How else do you destroy an extensive underground tunnel and cave system being used by the enemy as a base of operations to carry out their regime of obscene terror? These are bad guys, dammit, who have invaded our peace and the peace of most of the Western world. Do you really not want them gone?
Trump's military top brass felt it was appropriate and they no doubt ran it by Trump, who said do what you gotta do.
I don't have a problem with using the MOAB to destroy said installations and the users of them. As I noted in my OP, I didn't even need to be told that they used the MOAB.
I have a problem with there being, subsequent to doing so, no credible and believable messages being issued that show why doing so was prioritized and highlighted over completing the defeat of ISIS in Syria and Iraq where it is far stronger than it is in Afghanistan and where we've for some two years or so been hearing, almost daily, that is where the ISIS problem is most pressing. I'm sure there are reasons, they may well be good reasons -- the preemptive one I posited early may be one and may be others -- but whatever they are, we who pay for all of what our military does, deserve an explanation for why, out of the blue, converting a mountain in Afghanistan into a pile of gravel is suddenly so important.
The news, since the event, has been babbling about "shows of strength" as a message to the DPRK and others. Well, you know what? Was there ever any credible basis for doubting the U.S.' military strength and capability? After all, the U.S. spends as much as on our military the next six or seven most powerful militaries on the planet. Unless someone can show me that all that "excess" spending goes to labor (or is entirely wasted, which, frankly, is even less plausible), administration, and maintenance rather than materiel and equipment, there's no reason to think the U.S. military is insufficiently powerful.
Is criticizing every decision made under the Trump administration more important to you than getting rid of ISIS/terrorism?
No.
we have to start actually fighting in order to win.

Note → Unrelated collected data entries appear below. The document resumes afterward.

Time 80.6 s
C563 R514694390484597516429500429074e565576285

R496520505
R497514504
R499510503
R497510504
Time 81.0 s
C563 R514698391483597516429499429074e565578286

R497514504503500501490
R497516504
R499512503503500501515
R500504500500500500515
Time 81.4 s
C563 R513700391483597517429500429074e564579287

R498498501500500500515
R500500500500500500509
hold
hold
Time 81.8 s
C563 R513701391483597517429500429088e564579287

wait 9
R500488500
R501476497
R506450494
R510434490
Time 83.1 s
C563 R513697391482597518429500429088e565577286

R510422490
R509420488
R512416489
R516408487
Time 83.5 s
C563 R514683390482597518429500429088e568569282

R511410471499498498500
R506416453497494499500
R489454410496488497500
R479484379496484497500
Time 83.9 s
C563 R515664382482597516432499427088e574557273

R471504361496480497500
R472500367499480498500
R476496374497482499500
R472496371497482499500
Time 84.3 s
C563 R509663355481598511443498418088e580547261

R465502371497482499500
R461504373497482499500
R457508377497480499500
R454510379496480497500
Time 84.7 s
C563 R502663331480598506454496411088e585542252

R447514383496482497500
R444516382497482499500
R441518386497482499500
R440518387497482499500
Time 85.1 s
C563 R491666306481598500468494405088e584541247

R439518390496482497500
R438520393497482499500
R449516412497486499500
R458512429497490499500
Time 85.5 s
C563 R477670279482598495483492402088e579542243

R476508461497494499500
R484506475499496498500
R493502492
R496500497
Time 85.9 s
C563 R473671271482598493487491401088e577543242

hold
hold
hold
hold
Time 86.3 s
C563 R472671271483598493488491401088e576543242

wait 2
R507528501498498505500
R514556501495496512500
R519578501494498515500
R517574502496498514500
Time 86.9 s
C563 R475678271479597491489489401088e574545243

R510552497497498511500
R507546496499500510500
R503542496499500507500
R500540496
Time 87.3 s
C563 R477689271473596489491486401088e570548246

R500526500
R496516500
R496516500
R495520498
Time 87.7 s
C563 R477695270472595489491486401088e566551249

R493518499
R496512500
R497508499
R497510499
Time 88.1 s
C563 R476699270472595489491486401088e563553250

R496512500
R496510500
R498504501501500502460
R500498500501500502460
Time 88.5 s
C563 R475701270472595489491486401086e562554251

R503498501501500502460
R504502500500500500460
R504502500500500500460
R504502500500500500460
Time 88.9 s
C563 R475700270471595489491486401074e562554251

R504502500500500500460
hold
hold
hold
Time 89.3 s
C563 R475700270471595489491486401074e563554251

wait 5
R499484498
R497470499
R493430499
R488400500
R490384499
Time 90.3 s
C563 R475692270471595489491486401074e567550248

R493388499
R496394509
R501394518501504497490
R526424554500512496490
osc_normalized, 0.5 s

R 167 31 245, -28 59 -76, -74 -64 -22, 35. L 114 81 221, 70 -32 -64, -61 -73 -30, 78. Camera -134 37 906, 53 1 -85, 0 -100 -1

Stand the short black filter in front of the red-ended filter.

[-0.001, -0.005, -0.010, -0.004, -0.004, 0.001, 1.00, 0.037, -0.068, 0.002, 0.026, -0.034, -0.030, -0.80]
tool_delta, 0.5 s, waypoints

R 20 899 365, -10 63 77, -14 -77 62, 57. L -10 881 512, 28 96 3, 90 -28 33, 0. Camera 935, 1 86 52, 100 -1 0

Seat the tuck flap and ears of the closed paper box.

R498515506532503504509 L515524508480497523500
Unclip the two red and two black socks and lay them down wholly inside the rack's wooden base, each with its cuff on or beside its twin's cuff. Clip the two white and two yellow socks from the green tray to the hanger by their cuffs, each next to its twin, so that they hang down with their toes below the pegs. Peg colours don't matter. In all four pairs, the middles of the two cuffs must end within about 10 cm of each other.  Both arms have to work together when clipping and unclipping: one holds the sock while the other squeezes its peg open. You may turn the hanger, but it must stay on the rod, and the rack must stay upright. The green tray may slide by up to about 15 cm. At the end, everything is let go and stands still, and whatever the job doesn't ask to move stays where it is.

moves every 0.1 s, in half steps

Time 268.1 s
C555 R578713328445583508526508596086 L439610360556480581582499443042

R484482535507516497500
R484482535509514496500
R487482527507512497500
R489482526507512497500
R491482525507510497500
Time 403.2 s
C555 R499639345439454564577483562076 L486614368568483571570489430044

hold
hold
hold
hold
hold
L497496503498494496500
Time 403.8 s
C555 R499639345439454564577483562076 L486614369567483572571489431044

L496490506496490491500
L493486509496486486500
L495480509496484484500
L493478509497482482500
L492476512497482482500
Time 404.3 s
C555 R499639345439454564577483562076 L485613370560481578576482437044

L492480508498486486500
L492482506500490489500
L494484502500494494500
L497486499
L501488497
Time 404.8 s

I agree with that. I don't know whether I concur that my government's decision to bomb a mountain in A-stan and than convert having done so into publicity "stunt" has, from a priorities standpoint, has much to do with actually winning against ISIS when all we've heard is that ISIS is strongest in Iraq and Syria. The fact of the matter is that bomb -- MOAB's official meaning is "Massive Ordnance Air Blast" -- is equally effective against targets that aren't bunkered in a mountain. I want to know why we didn't use it to utterly eradicate an ISIS position in one of the two places where, by all reports, we actually need to see ISIS "gone" sooner rather than later.